Statement from the website [ tinyurl.com/mryvybc8 ] of the Independent Expert of Sexual Orientation and Gender Identity:
"Discriminatory laws and socio-cultural norms continue to marginalize and exclude lesbian, gay, bisexual, trans and gender-diverse persons from education, health care, housing, employment and occupation, and other sectors. This environment of exclusion lends itself to violence and discrimination. Exclusion also leads to inequality of opportunity and of access to resources."
Statement from Melodía Gutiérez, Texas State Director at the Human Rights Campaign:
"By delivering relentless attacks on the rights, dignity, and very existence of LGBTQ+ people for years, lawmakers in Texas are sending a clear message that members of our community are neither welcome nor safe in their state. This is not only creating a dire situation for queer and transgender Texans, but it is also forcing countless families to uproot their lives and flee to other parts of the country so that their children can simply grow up safe as their true selves. This should never be the reality for anyone in the United States. More than ever before, we will continue to activate our coalition, challenge political extremism, and reinforce the fact that LGBTQ+ Americans are fighting back and not going anywhere."
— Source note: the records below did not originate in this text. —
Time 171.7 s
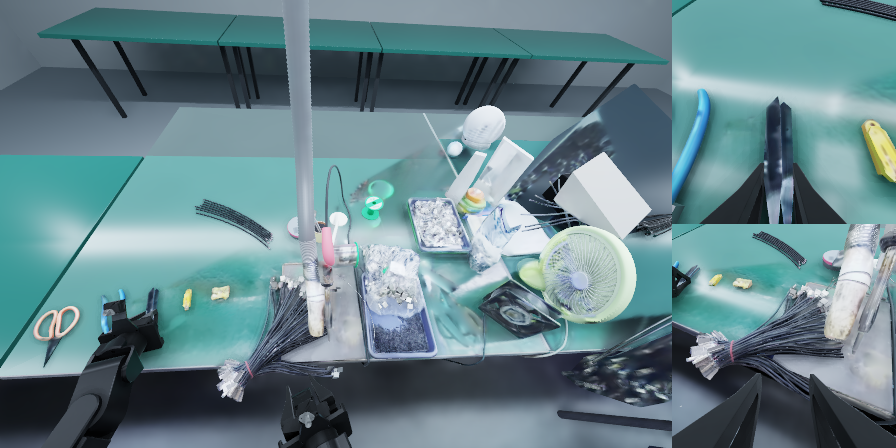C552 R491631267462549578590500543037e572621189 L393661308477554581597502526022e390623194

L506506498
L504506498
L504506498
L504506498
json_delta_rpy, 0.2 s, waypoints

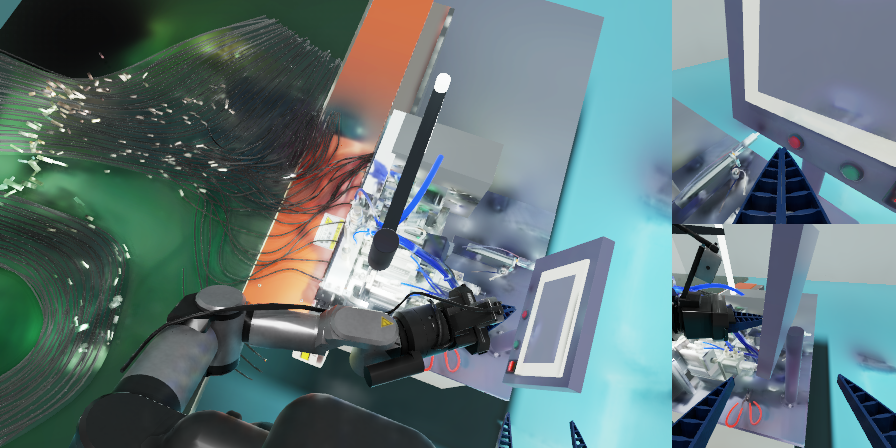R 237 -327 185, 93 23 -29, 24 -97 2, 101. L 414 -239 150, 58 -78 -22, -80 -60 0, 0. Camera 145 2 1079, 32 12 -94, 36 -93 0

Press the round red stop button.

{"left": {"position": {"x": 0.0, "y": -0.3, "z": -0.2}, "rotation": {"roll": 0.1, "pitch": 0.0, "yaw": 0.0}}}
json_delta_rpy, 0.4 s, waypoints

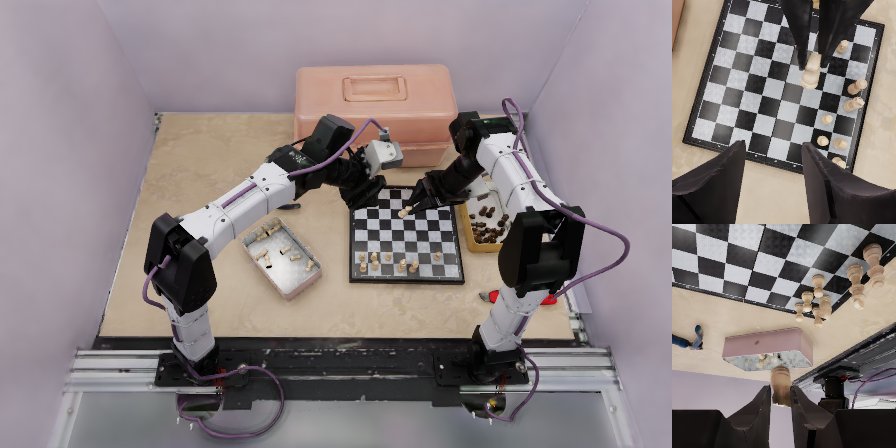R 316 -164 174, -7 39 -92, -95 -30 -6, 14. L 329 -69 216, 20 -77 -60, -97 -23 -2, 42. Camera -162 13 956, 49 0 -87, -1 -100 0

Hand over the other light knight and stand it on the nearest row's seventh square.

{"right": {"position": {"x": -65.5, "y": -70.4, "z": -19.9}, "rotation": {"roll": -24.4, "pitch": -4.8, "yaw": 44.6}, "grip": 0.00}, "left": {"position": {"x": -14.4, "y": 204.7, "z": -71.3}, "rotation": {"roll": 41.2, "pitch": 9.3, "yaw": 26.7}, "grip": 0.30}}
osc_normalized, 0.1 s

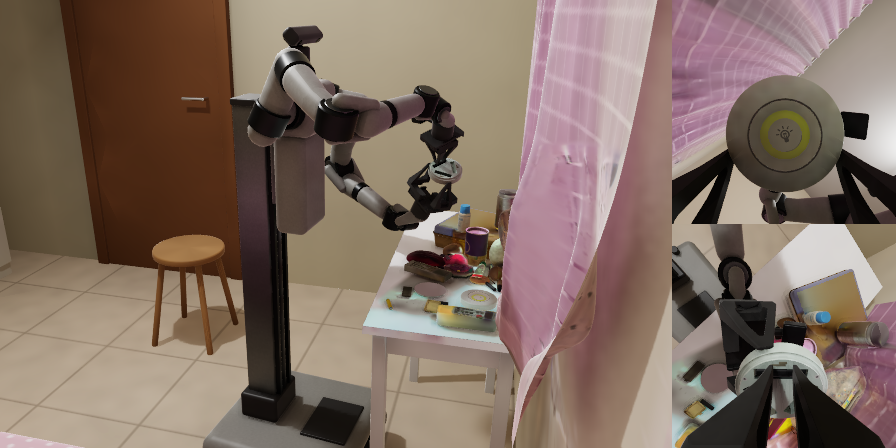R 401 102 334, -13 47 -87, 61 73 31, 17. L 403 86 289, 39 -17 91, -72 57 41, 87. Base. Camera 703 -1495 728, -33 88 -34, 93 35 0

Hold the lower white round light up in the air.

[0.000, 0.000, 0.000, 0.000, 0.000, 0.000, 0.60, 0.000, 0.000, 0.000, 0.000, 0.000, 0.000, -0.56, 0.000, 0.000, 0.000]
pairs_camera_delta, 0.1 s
Statement from Ariel Dulitzky, Director of the Human Rights Clinic at the University of Texas School of Law:
"Today is a sad day for Texas. Our state has not satisfied its obligation to safeguard the fundamental pillars of freedom, equality, dignity, and rights enshrined by the Universal Declaration of Human Rights. We hope that with the United Nations' involvement, the rights of LGBTQI+ persons will be fully recognized, respected, and protected in Texas."